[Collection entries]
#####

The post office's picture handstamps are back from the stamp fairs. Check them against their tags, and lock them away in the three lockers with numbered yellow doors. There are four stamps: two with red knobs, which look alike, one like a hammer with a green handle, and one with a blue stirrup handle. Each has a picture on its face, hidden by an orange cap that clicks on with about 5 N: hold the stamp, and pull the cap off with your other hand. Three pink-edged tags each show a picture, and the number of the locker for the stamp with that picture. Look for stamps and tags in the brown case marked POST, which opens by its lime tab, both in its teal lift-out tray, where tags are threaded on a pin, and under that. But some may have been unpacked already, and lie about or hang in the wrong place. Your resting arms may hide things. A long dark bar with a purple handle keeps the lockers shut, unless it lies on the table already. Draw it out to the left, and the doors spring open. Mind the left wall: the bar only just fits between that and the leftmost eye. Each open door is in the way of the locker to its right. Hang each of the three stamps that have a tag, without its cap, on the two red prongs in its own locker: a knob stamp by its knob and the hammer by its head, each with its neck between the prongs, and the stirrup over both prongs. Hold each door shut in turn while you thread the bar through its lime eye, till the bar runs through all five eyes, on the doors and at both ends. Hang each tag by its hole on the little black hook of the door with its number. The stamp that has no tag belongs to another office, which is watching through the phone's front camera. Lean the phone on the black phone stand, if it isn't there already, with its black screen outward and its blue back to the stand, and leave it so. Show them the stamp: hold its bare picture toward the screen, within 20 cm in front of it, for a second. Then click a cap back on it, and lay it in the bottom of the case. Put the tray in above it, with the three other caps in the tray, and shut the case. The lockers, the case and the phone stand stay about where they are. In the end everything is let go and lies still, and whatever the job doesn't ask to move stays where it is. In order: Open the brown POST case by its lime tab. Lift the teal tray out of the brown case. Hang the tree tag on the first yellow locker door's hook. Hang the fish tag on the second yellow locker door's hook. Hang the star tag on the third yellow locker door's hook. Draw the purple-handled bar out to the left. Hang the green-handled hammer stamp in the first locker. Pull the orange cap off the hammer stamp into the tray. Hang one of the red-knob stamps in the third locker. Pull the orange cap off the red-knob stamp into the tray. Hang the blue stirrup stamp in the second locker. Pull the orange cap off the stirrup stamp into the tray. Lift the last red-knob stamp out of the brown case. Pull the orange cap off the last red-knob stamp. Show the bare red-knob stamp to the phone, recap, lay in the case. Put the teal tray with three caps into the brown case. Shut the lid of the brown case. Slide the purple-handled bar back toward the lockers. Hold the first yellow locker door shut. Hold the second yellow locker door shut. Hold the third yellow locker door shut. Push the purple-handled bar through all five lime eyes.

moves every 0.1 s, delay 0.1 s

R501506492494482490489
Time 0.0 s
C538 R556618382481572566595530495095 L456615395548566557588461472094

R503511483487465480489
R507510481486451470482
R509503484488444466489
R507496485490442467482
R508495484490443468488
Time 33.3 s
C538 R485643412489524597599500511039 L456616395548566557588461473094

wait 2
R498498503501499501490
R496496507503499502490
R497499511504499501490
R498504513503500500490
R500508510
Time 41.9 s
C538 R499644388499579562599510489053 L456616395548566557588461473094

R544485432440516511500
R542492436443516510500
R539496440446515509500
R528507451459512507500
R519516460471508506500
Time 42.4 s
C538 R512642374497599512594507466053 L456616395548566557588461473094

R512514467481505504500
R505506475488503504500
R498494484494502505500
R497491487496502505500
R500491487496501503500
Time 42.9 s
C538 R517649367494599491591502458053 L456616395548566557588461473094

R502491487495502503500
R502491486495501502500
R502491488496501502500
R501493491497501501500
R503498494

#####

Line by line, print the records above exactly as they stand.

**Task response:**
The post office's picture handstamps are back from the stamp fairs. Check them against their tags, and lock them away in the three lockers with numbered yellow doors. There are four stamps: two with red knobs, which look alike, one like a hammer with a green handle, and one with a blue stirrup handle. Each has a picture on its face, hidden by an orange cap that clicks on with about 5 N: hold the stamp, and pull the cap off with your other hand. Three pink-edged tags each show a picture, and the number of the locker for the stamp with that picture. Look for stamps and tags in the brown case marked POST, which opens by its lime tab, both in its teal lift-out tray, where tags are threaded on a pin, and under that. But some may have been unpacked already, and lie about or hang in the wrong place. Your resting arms may hide things. A long dark bar with a purple handle keeps the lockers shut, unless it lies on the table already. Draw it out to the left, and the doors spring open. Mind the left wall: the bar only just fits between that and the leftmost eye. Each open door is in the way of the locker to its right. Hang each of the three stamps that have a tag, without its cap, on the two red prongs in its own locker: a knob stamp by its knob and the hammer by its head, each with its neck between the prongs, and the stirrup over both prongs. Hold each door shut in turn while you thread the bar through its lime eye, till the bar runs through all five eyes, on the doors and at both ends. Hang each tag by its hole on the little black hook of the door with its number. The stamp that has no tag belongs to another office, which is watching through the phone's front camera. Lean the phone on the black phone stand, if it isn't there already, with its black screen outward and its blue back to the stand, and leave it so. Show them the stamp: hold its bare picture toward the screen, within 20 cm in front of it, for a second. Then click a cap back on it, and lay it in the bottom of the case. Put the tray in above it, with the three other caps in the tray, and shut the case. The lockers, the case and the phone stand stay about where they are. In the end everything is let go and lies still, and whatever the job doesn't ask to move stays where it is. In order: Open the brown POST case by its lime tab. Lift the teal tray out of the brown case. Hang the tree tag on the first yellow locker door's hook. Hang the fish tag on the second yellow locker door's hook. Hang the star tag on the third yellow locker door's hook. Draw the purple-handled bar out to the left. Hang the green-handled hammer stamp in the first locker. Pull the orange cap off the hammer stamp into the tray. Hang one of the red-knob stamps in the third locker. Pull the orange cap off the red-knob stamp into the tray. Hang the blue stirrup stamp in the second locker. Pull the orange cap off the stirrup stamp into the tray. Lift the last red-knob stamp out of the brown case. Pull the orange cap off the last red-knob stamp. Show the bare red-knob stamp to the phone, recap, lay in the case. Put the teal tray with three caps into the brown case. Shut the lid of the brown case. Slide the purple-handled bar back toward the lockers. Hold the first yellow locker door shut. Hold the second yellow locker door shut. Hold the third yellow locker door shut. Push the purple-handled bar through all five lime eyes.

moves every 0.1 s, delay 0.1 s

R501506492494482490489
Time 0.0 s
C538 R556618382481572566595530495095 L456615395548566557588461472094

R503511483487465480489
R507510481486451470482
R509503484488444466489
R507496485490442467482
R508495484490443468488
Time 33.3 s
C538 R485643412489524597599500511039 L456616395548566557588461473094

wait 2
R498498503501499501490
R496496507503499502490
R497499511504499501490
R498504513503500500490
R500508510
Time 41.9 s
C538 R499644388499579562599510489053 L456616395548566557588461473094

R544485432440516511500
R542492436443516510500
R539496440446515509500
R528507451459512507500
R519516460471508506500
Time 42.4 s
C538 R512642374497599512594507466053 L456616395548566557588461473094

R512514467481505504500
R505506475488503504500
R498494484494502505500
R497491487496502505500
R500491487496501503500
Time 42.9 s
C538 R517649367494599491591502458053 L456616395548566557588461473094

R502491487495502503500
R502491486495501502500
R502491488496501502500
R501493491497501501500
R503498494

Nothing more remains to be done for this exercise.